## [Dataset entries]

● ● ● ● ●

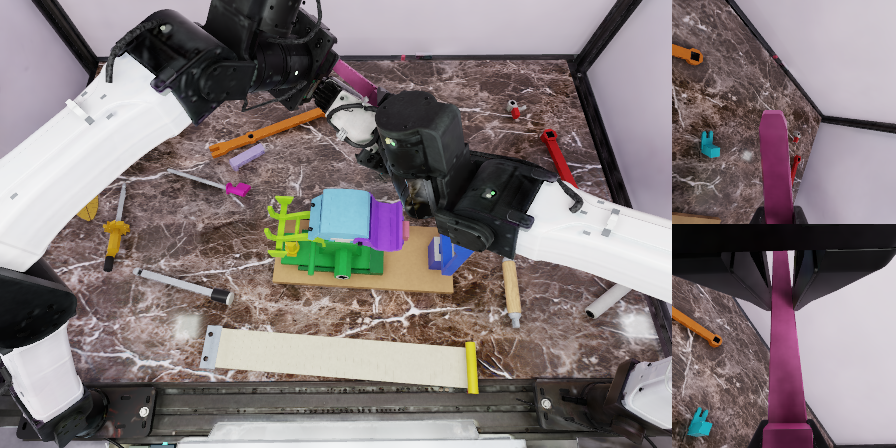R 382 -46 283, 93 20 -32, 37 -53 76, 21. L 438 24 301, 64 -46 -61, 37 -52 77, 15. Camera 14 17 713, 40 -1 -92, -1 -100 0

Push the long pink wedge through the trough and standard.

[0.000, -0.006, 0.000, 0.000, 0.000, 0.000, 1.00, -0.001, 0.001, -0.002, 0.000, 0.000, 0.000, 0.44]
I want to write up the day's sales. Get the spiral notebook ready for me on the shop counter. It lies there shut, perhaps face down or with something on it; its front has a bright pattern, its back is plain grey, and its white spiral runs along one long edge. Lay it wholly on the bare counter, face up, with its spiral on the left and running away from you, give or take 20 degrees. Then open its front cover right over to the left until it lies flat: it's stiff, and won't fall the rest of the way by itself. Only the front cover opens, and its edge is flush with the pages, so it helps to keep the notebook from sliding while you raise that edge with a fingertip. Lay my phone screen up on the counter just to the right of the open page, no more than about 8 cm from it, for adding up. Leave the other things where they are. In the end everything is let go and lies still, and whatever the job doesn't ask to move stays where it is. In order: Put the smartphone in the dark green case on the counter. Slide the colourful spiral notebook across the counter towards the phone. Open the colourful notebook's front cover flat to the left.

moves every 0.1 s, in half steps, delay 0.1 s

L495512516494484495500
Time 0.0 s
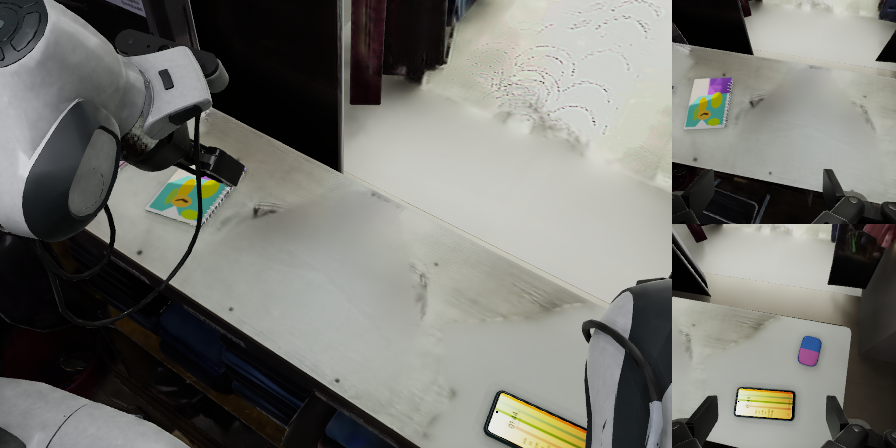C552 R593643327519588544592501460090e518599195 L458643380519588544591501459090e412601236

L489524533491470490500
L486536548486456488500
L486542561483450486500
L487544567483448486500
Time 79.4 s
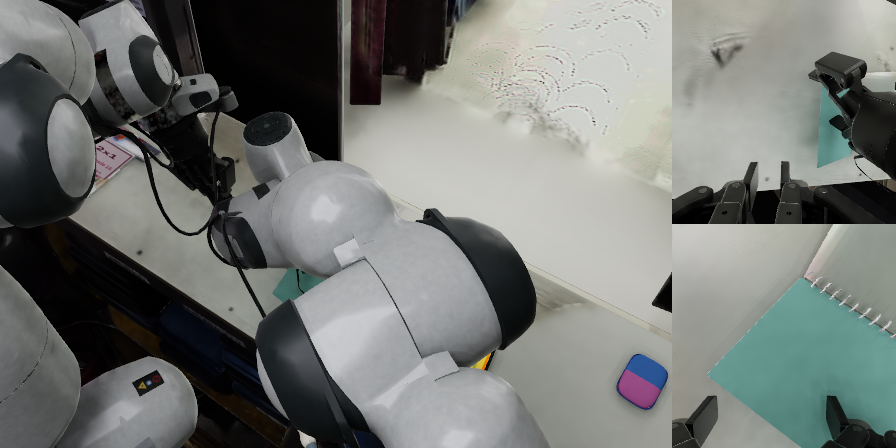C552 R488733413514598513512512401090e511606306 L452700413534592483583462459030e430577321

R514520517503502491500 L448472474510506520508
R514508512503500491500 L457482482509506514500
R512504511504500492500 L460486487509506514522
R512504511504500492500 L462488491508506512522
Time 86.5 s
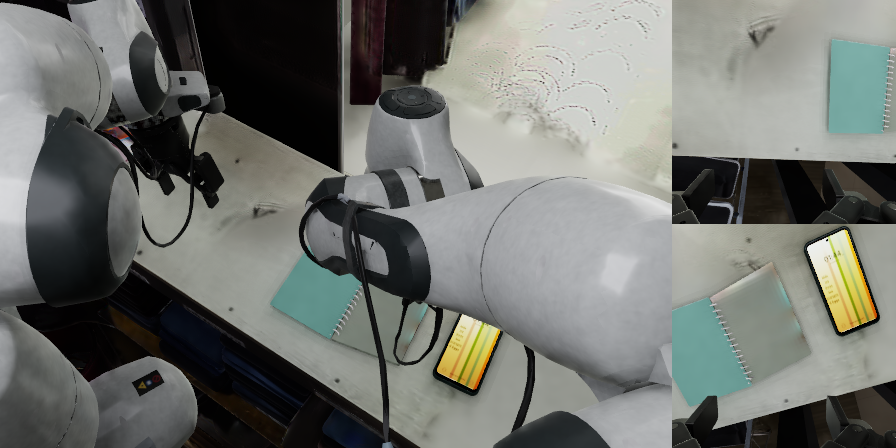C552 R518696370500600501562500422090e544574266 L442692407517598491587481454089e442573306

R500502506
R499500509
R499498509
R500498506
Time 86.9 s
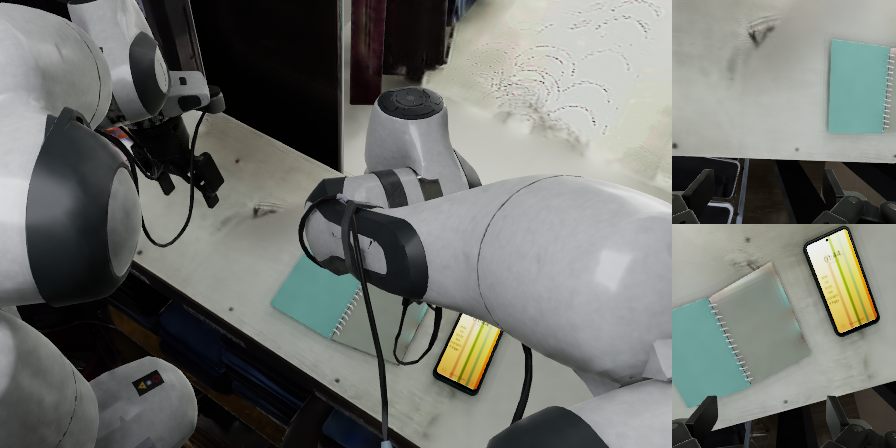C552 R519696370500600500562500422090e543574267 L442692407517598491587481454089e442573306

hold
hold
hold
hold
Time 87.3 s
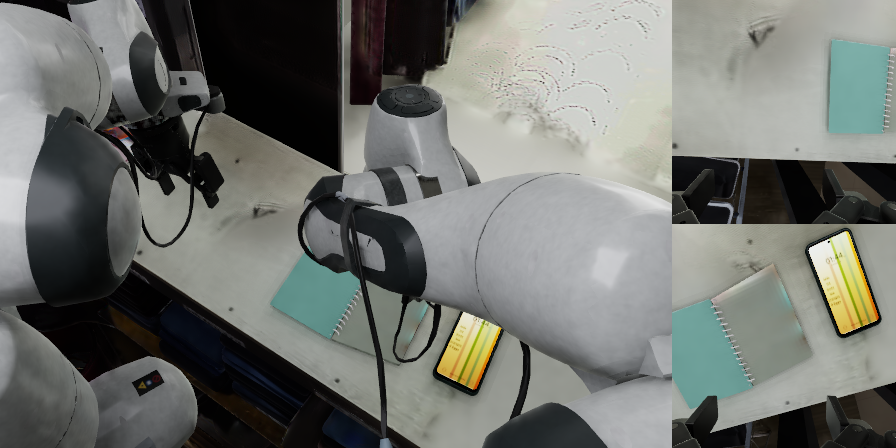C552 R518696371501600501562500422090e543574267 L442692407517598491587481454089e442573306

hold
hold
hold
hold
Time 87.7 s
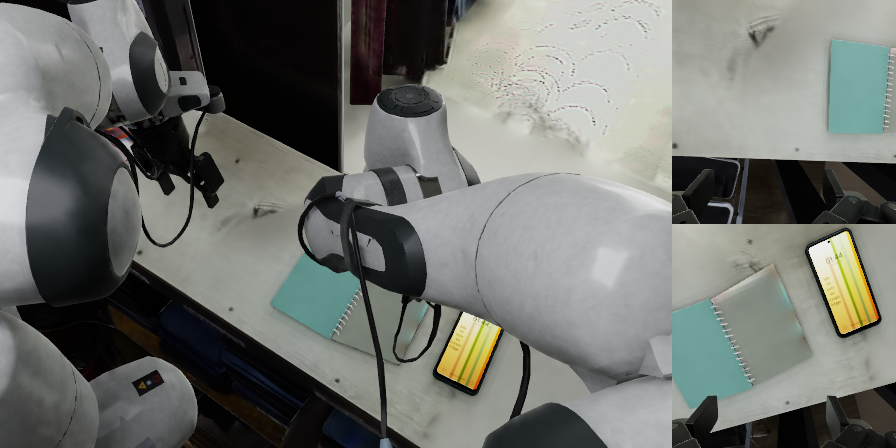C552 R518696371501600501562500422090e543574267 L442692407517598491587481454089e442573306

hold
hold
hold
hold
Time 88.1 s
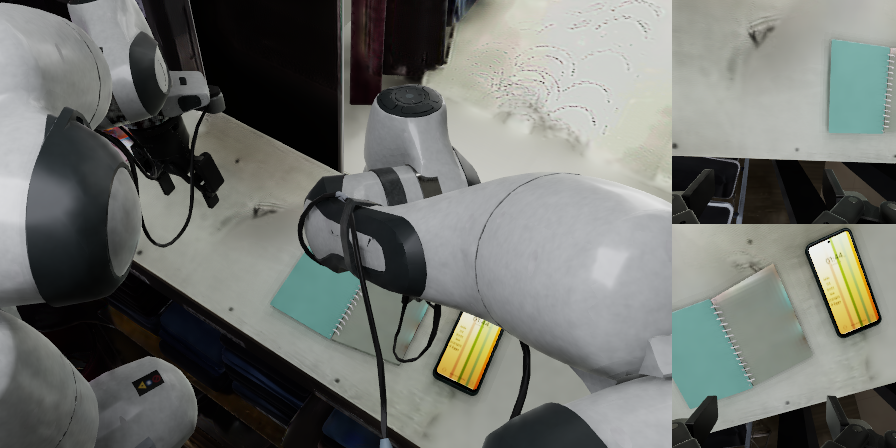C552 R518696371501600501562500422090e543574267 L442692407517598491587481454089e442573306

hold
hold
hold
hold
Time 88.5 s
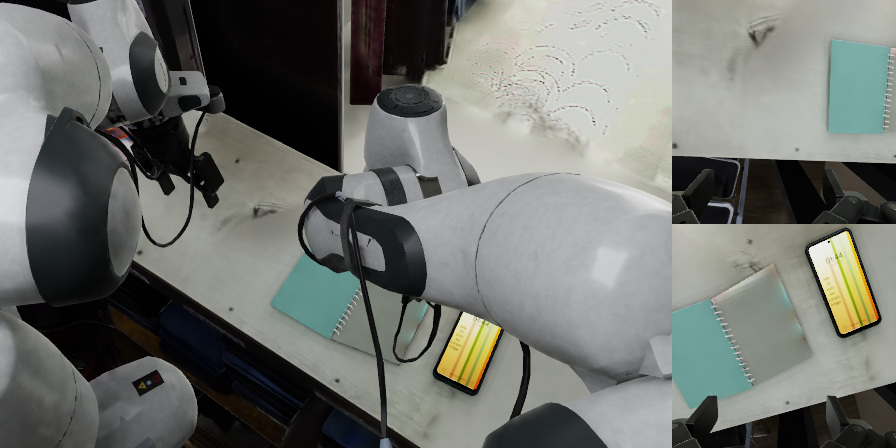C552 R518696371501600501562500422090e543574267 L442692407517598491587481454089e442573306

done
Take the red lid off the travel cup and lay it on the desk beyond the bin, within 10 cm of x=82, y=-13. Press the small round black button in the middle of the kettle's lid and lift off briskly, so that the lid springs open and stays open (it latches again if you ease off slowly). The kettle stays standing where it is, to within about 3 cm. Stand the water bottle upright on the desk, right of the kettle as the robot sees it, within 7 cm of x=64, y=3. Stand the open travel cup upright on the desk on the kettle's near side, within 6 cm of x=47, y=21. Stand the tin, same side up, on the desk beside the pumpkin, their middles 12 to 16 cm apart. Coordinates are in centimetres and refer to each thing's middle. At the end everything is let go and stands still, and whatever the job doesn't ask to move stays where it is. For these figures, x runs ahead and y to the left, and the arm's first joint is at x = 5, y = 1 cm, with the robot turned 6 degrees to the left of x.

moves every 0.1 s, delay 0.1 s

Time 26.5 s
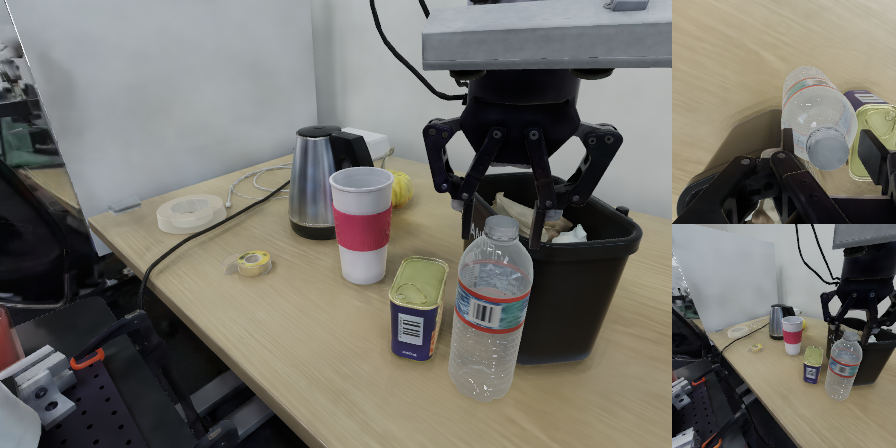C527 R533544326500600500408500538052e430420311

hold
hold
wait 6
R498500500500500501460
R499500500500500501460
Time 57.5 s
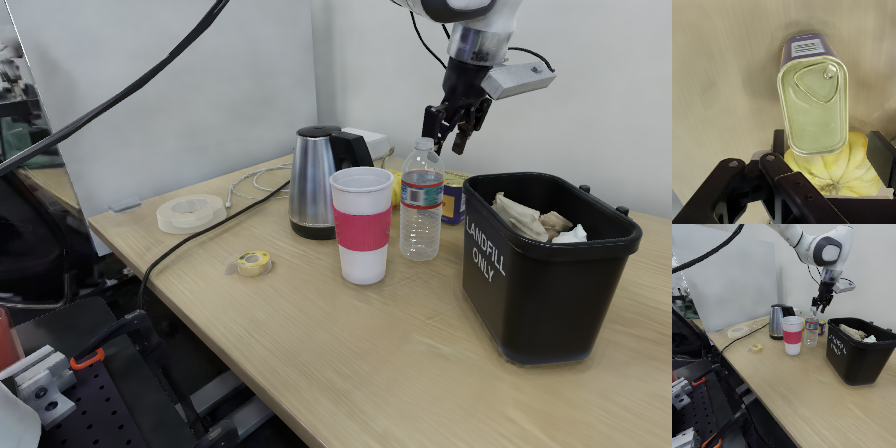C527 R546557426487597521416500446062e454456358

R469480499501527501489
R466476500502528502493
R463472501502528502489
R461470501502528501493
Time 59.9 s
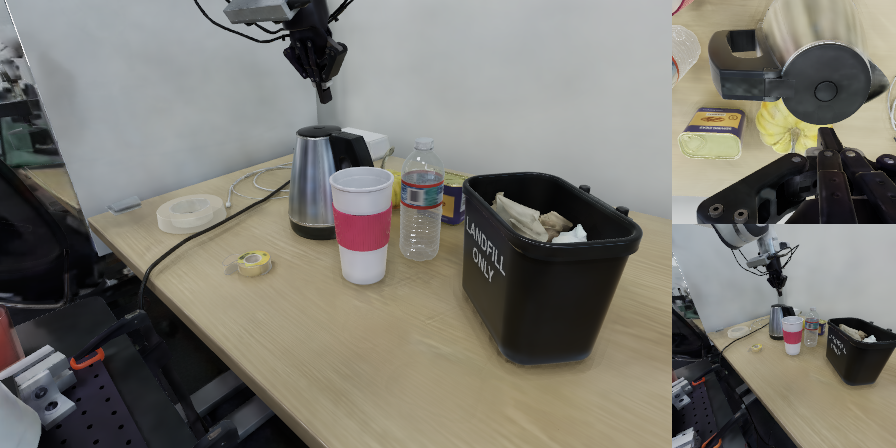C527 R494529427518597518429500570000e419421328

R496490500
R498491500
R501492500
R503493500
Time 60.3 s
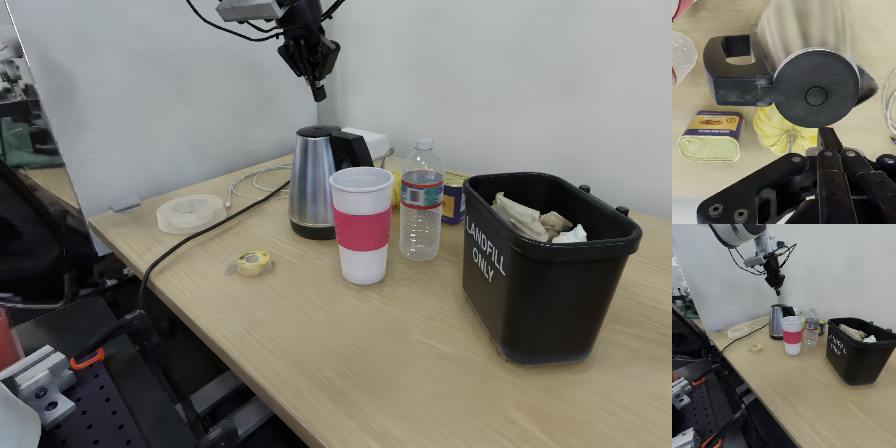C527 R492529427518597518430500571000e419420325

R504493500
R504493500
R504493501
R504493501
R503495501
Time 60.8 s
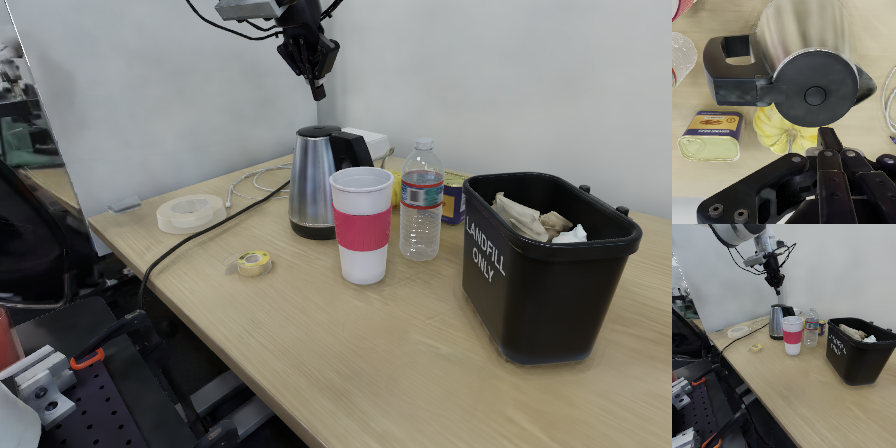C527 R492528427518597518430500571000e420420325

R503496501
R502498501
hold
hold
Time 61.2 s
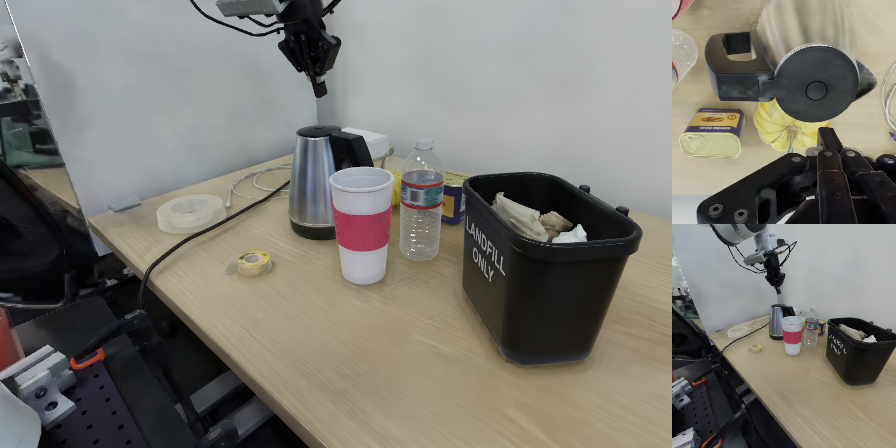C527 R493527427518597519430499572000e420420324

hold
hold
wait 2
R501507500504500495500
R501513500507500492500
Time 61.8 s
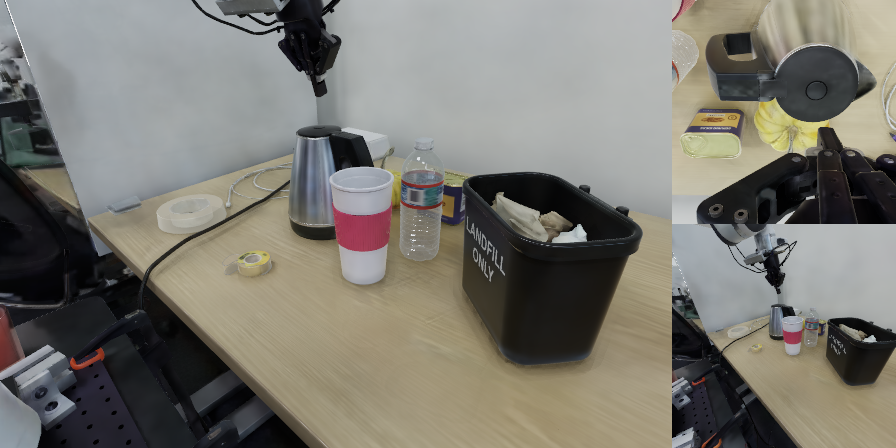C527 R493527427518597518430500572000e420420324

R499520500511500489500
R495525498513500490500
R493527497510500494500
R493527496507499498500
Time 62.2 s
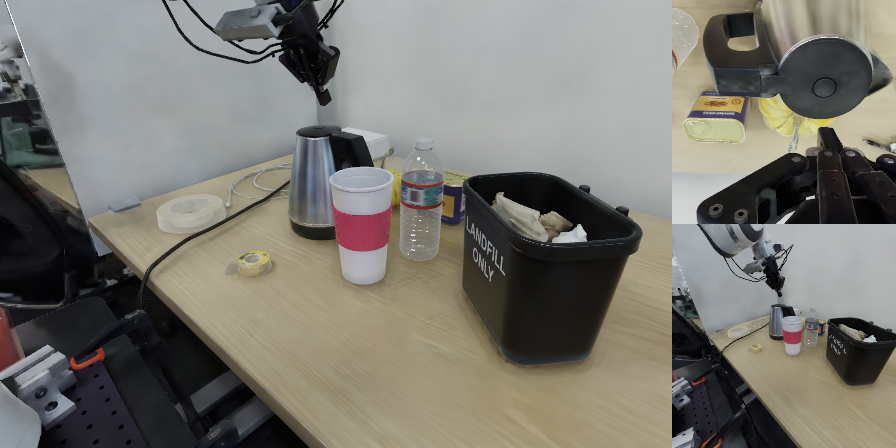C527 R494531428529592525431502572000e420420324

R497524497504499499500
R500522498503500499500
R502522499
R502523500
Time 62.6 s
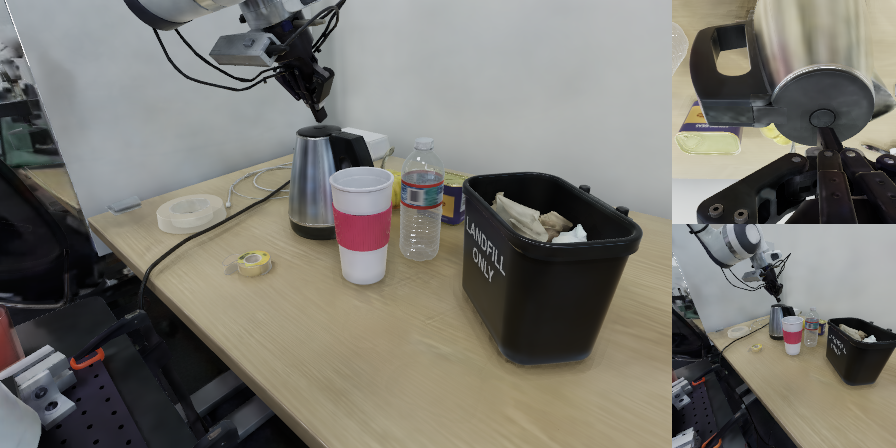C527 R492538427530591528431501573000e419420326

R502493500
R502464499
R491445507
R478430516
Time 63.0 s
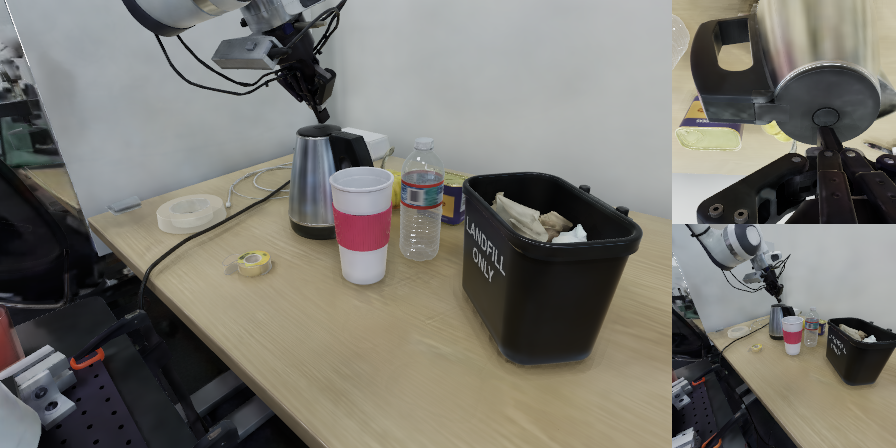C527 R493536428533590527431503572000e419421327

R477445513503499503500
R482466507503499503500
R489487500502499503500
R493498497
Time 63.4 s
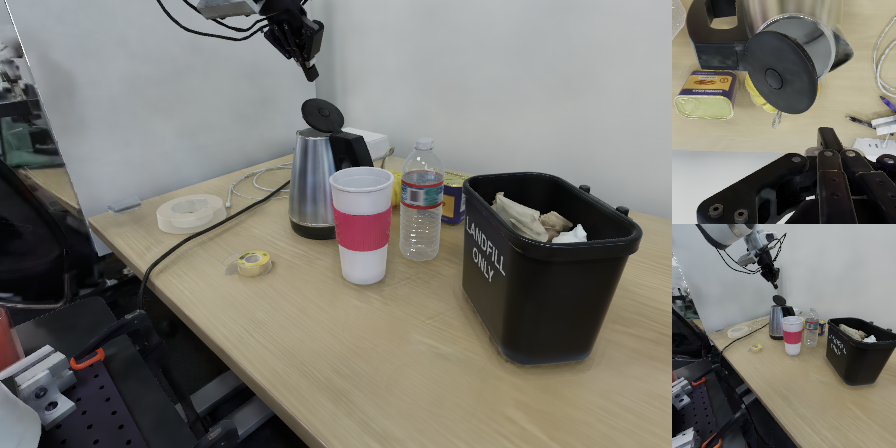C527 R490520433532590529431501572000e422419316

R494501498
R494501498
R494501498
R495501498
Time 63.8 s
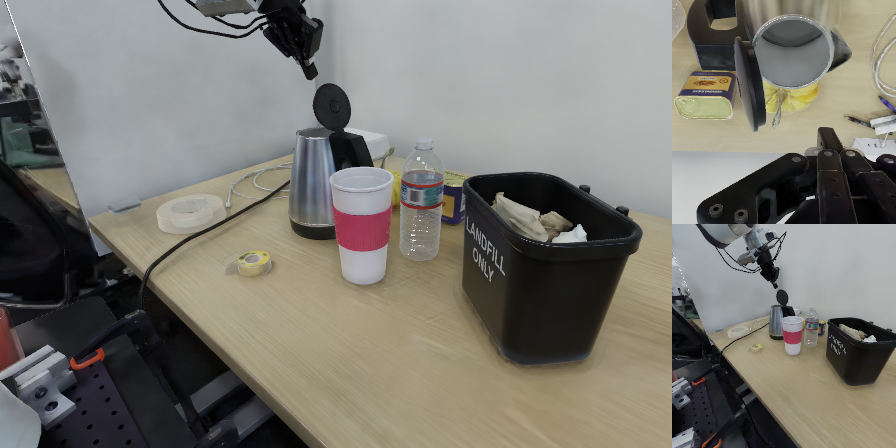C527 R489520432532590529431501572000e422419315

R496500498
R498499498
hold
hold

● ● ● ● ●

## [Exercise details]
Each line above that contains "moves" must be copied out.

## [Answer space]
moves every 0.1 s, in half steps, delay 0.1 s
moves every 0.1 s, delay 0.1 s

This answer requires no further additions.